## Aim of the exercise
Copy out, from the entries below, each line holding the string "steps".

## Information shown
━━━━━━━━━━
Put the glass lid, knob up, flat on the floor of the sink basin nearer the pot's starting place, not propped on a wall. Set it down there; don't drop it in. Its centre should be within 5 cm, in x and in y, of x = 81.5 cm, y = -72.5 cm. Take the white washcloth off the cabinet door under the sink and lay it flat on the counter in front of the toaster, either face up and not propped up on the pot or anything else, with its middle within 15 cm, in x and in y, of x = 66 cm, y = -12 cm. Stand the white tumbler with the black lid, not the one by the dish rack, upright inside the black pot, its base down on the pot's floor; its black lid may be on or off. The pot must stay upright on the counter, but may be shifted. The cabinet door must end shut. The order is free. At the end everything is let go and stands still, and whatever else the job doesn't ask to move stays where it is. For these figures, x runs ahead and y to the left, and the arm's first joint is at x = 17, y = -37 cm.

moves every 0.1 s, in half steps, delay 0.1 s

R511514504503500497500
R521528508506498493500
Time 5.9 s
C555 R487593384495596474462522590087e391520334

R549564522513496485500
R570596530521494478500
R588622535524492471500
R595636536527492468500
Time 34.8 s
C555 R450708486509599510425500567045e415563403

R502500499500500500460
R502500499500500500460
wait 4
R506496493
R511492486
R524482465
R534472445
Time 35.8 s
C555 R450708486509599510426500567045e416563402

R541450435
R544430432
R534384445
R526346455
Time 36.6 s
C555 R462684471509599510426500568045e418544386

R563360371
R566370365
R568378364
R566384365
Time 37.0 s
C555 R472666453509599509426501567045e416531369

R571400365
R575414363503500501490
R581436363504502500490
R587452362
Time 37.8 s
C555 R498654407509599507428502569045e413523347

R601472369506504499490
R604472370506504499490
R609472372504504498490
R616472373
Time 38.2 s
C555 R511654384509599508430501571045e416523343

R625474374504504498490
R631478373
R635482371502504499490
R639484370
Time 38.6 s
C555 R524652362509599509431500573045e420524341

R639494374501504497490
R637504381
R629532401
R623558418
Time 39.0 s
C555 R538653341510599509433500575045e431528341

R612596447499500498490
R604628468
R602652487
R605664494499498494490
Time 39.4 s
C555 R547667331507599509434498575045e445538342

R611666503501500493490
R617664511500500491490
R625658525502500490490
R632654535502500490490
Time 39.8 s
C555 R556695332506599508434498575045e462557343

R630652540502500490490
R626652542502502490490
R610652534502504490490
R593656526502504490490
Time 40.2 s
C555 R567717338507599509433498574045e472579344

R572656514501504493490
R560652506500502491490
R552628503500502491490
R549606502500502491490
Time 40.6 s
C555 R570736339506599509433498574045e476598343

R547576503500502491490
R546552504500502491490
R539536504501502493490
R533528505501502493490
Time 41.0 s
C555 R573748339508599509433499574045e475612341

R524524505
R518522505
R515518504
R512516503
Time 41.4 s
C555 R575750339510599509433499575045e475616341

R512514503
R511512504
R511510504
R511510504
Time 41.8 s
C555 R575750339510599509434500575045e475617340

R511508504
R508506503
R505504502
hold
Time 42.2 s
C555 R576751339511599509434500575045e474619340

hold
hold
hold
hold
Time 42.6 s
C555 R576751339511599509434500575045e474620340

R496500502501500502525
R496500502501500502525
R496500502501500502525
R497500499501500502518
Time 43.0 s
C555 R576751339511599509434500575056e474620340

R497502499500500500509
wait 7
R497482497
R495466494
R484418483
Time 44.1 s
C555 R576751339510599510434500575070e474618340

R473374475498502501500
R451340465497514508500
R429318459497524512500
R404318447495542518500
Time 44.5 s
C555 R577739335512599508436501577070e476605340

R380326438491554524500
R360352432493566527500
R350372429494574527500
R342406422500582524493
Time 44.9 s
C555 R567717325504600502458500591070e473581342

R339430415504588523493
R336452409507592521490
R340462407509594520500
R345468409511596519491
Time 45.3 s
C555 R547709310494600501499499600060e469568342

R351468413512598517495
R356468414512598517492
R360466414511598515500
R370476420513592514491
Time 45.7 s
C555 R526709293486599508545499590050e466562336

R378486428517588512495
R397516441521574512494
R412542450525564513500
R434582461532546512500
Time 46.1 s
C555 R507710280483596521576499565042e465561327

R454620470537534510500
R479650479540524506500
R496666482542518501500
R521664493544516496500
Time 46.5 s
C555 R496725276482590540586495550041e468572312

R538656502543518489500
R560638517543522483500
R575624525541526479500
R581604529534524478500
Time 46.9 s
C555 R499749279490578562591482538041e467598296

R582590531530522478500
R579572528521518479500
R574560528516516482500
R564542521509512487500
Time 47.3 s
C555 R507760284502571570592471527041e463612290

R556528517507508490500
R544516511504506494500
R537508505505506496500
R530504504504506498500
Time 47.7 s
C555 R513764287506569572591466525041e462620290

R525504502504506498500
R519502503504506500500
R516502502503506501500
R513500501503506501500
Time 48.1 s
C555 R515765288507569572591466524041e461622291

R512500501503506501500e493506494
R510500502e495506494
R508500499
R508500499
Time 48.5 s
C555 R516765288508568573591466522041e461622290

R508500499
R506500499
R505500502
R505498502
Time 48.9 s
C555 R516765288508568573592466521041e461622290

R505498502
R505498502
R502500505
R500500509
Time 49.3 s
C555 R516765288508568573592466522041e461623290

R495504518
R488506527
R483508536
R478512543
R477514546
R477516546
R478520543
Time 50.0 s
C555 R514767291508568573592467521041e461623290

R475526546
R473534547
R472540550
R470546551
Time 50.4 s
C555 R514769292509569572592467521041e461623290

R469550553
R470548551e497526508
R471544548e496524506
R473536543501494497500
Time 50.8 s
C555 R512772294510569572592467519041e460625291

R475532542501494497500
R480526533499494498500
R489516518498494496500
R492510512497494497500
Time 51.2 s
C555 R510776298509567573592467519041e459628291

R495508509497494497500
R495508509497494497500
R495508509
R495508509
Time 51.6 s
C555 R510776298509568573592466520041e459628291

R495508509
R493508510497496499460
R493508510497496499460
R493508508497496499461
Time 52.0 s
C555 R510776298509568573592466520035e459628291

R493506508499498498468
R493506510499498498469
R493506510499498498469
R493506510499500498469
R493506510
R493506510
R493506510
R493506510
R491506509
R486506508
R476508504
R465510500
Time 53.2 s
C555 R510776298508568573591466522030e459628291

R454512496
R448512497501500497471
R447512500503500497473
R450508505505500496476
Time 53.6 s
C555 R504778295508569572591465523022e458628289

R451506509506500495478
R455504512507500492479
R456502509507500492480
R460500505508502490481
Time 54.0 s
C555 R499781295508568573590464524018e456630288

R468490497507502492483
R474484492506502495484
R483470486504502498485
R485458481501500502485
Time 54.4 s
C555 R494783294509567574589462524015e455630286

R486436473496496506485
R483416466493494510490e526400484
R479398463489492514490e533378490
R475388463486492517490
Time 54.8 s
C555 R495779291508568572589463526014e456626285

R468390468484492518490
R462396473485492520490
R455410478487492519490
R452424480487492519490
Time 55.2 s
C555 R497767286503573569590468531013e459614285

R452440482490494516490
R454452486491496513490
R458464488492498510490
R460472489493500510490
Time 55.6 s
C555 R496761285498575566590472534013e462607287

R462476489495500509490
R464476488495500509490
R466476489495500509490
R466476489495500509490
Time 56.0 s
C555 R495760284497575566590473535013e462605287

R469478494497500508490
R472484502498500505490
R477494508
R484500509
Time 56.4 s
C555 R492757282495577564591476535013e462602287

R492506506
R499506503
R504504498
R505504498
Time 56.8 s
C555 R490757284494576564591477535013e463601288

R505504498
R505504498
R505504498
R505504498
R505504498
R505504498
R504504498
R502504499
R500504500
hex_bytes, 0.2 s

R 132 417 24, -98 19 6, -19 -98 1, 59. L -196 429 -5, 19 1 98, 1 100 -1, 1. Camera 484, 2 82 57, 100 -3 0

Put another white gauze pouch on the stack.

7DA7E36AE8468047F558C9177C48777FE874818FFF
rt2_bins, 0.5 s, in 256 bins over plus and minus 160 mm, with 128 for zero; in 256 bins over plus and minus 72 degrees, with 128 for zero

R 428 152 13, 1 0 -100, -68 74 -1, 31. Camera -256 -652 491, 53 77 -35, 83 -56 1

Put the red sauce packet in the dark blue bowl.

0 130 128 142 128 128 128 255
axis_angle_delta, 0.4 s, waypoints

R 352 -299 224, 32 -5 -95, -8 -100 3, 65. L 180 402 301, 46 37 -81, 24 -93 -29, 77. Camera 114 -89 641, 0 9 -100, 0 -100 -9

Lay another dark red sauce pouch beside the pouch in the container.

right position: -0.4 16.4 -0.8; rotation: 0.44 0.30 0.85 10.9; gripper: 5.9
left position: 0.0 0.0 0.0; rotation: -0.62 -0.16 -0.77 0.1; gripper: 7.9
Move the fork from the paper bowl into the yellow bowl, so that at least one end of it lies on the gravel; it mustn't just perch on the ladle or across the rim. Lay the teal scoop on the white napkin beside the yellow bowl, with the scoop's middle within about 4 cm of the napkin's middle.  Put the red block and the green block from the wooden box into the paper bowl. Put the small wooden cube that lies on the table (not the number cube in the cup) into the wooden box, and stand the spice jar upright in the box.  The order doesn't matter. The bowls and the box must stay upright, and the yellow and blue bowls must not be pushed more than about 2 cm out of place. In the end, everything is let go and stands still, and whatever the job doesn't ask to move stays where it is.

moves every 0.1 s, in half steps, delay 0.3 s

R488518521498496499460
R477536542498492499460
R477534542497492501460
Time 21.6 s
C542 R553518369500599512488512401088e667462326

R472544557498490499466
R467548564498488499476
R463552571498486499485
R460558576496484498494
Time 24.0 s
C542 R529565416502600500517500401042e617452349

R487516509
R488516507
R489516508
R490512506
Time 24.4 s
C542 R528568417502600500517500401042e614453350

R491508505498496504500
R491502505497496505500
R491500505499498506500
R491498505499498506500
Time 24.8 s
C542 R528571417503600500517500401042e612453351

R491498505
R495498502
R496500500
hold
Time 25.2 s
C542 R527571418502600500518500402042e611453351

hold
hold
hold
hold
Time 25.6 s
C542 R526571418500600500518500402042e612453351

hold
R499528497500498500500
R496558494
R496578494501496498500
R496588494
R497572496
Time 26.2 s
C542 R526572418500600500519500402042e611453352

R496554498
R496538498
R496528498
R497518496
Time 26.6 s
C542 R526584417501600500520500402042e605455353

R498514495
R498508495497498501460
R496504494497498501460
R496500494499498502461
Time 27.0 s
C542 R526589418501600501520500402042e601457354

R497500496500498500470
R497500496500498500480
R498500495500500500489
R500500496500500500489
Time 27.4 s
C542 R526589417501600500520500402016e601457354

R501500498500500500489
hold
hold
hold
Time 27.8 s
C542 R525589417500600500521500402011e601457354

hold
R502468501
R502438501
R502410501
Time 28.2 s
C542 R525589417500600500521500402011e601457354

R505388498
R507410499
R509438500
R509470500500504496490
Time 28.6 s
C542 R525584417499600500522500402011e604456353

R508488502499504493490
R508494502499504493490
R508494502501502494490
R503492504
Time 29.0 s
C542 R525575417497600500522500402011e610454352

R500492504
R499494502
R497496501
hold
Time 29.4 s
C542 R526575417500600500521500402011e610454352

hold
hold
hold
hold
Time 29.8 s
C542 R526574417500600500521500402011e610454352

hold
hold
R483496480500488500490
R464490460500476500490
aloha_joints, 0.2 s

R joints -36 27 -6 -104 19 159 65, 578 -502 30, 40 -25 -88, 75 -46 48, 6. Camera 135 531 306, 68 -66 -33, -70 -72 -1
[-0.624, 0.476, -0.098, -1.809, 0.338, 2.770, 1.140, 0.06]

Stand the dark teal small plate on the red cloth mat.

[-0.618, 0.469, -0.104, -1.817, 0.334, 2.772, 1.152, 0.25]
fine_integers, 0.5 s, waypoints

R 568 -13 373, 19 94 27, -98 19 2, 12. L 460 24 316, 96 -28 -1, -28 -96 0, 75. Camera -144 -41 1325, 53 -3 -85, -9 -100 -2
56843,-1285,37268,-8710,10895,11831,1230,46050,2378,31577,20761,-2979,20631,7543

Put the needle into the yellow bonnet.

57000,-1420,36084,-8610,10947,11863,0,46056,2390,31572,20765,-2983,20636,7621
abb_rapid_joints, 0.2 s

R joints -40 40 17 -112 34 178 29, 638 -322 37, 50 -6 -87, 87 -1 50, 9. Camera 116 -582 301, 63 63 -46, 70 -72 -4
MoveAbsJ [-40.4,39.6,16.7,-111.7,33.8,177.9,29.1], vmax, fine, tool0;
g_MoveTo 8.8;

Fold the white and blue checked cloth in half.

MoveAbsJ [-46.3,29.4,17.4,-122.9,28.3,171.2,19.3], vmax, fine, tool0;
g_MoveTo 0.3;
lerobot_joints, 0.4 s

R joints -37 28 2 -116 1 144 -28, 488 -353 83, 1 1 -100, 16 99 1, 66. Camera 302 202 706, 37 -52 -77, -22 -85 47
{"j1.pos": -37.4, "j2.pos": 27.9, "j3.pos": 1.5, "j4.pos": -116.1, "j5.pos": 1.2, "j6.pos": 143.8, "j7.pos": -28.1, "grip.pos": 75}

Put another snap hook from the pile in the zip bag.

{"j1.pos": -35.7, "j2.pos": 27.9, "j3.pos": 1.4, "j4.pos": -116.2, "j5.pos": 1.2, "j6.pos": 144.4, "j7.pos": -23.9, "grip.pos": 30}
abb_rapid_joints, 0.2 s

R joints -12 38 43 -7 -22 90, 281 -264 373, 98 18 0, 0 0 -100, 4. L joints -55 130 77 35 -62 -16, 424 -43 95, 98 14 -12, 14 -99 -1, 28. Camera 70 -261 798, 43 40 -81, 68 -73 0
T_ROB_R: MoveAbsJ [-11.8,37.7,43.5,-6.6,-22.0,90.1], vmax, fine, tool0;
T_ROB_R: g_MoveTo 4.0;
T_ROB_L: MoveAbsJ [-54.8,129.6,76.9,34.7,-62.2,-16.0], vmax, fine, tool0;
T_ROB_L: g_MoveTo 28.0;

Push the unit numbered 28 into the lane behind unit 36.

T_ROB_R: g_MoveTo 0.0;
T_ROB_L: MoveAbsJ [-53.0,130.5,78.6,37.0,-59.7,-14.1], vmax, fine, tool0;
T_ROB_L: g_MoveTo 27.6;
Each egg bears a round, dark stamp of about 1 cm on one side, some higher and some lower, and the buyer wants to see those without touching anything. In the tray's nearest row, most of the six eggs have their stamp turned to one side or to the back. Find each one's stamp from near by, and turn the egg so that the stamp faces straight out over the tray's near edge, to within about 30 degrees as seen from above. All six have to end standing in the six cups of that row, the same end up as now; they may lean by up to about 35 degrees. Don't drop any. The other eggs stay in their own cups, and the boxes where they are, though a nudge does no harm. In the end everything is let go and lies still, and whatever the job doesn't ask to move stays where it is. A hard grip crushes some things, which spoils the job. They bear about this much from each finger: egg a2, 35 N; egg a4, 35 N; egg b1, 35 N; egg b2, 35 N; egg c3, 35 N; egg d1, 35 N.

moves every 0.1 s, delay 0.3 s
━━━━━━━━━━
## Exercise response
moves every 0.1 s, in half steps, delay 0.1 s
moves every 0.1 s, in half steps, delay 0.3 s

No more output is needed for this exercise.